A Russian-American poet and essayist, Joseph Brodsky (1940-1996) was expelled from the Soviet Union in 1972 for alleged "social parasitism".
With the help of W H Auden and others, he settled in the USA, taught at Yale and other universities, was awarded the Nobel Prize for Literature in 1987 "for an all-embracing authorship, imbued with clarity and poetic intensity", and was made American Poet Laureate in 1991.
Watermark is a long, discursive, essay, that describes the author's feelings about Venice. It would prove little or no use to those one-day tourists who throng the city, because it doesn't tell you even a fraction of what you need to know in order to point your camera in the right direction!
It is about the ideas and the emotions that Venice can arouse in the visitor with the temperament (and time) to watch and listen. It is also, and this is its quiet genius, about how the city shows the writer to himself.
This passage is from a section of the book that especially pleases me because most of our Venetian pilgrimages have been made in wintertime and because, like Brodsky, I am forced to greet each day with a heaped handful of pills!
In winter you wake up in this city, especially on Sundays, to the chiming of its innumerable bells, as though behind your gauze curtains a gigantic china tea-set were vibrating on a silver tray in the pearl-grey sky.Superb!
You fling the window open and the room is instantly flooded with this outer, peal-laden haze, which is part damp oxygen, part coffee and prayers.

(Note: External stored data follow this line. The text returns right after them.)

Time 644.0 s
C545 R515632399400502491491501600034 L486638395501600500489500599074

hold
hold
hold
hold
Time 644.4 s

No matter what sort of pills, and how many, you've got to swallow this morning, you feel it's not over for you yet.
On Quote... Unquote... I didn't go on to quote (but I can do so here!) a line by Brodsky that, when I read it, summed up – in one sentence – my own feelings about La Serenissima...
Because one is finite, a departure from this place always feels final: leaving it behind is leaving it forever.

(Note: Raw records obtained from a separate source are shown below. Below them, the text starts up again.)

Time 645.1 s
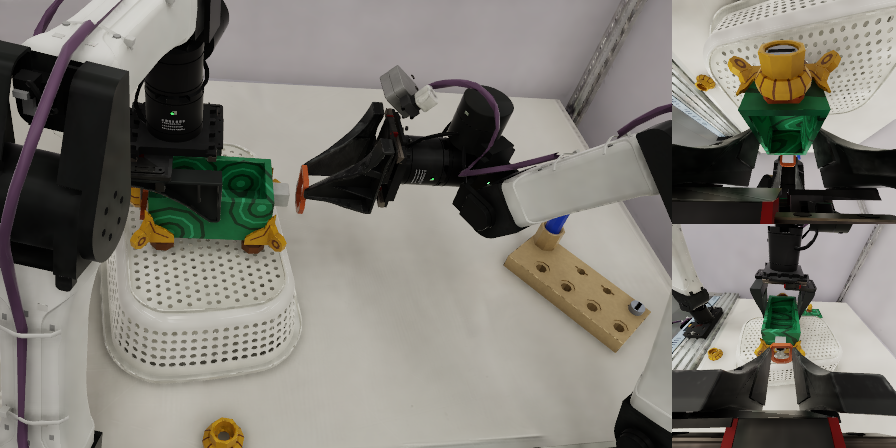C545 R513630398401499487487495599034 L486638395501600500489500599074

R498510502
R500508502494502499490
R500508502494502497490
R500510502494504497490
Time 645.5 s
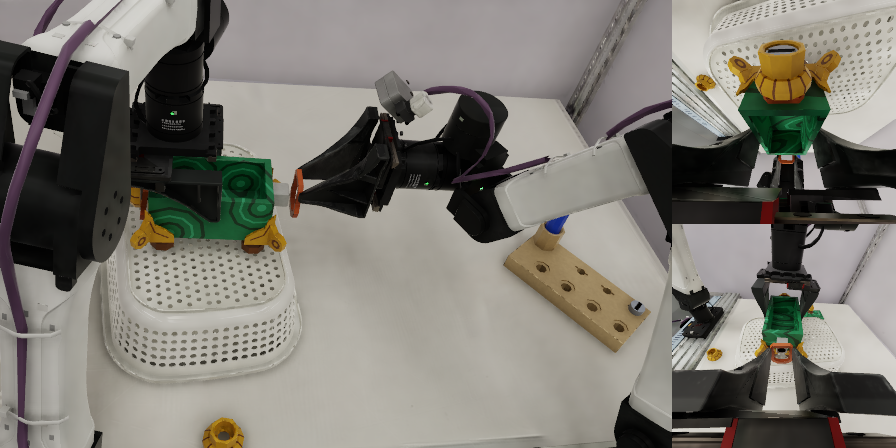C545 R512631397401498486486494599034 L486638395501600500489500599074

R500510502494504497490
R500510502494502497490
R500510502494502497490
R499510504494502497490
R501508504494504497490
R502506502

Brodksy himself never left Venice 'forever': he rests at peace on the cemetery island of San Michele. Venice-lovers unlikely to be accorded a similar privilege can, instead, comfort themselves by reading Watermark
Image: 'Dawn on the Piazetta San Marco' by Brian Sibley, © 2000.
There are more of our photos of this wondrous city in our flickr collection Visions of Venice
4 comments:
Thanks for the lovely quotes and for the gorgeous photos.....I love Venice and all its glories.
I think I will be needing to find this book soon. Just think, had they not edited it, I would probably never have heard of it!
I love that picture - you must have stood there for ages waiting for all signs of people to vanish!
P.S. the captcha word I have to verify below is demousle
- wonder what that means?
Lo – Thanks, Lo! Glad to another Venice-lover.
Geno – Sorry, Geno! :)
Polkadotsoph – Didn't have to wait any time at all: it was taken around 7:00 am before the tourists were up!! BTW, I hope you're feeling better.